Sobre o remake de A fantástica fábrica de chocolate

Casas onde se pode comer até as paredes são uma cilada. Para mais informações consulte João e Maria e as crianças que visitaram a Fantástica Fábrica de Chocolate. Estas últimas tiveram ainda menos sorte do que os irmãos do conto de fadas. Na nova versão filmada do livro de Roald Dahl, Johnny Deep, no papel de Willy Wonka, recebe quatro crianças insuportáveis e um guri humilde para visitar sua fábrica. Ele está em busca de um sucessor para administrar seu império de delícias, mas na prática dedica-se a punir os pequenos egoístas e seus pais. A história de Dahl é um clássico de crítica social, um manifesto contra famílias que criam filhos agressivos e egocêntricos, cuja maior missão é realizar os desejos pendentes na vida dos pais: vá meu filho e arranque da vida tudo o que ela ficou me devendo. Como todos sabem, o herdeiro de Wonka já está escolhido, é o menino humilde.

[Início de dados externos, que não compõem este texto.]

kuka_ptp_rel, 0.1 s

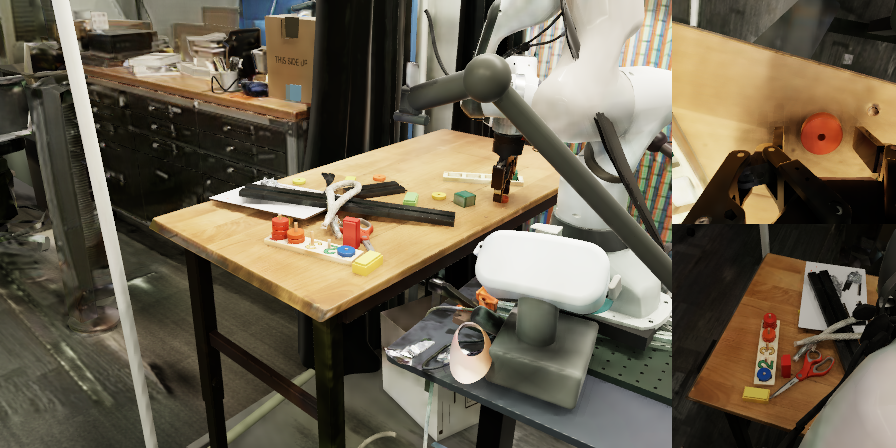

Famintos, João e Maria encontraram a casinha de doces da bruxa e começaram a comer tudo, da porta ao telhado, certos de estar no paraíso, mas quase foram devorados. Ao entrar na fábrica o efeito era o mesmo, de encher os olhos e as barrigas, mas o risco que espreitava agora era diferente. Para os irmãos do conto folclórico, o perigo era “materno”: o de uma mãe que queria reincorporar seu produto Foi-lhes preciso sofrer um bocado,  aprendendo a defender-se e a trabalhar, para que houvesse a troca dos bens digeríveis por outros mais mundanos (os tesouros da bruxa). Para as crianças que visitaram a Fábrica, o perigo era do tipo “paterno”: em suas famílias eram tratadas como reis, o orgulho dos pais, enquanto Wonka as considerava descartáveis e carentes de limites e castigos.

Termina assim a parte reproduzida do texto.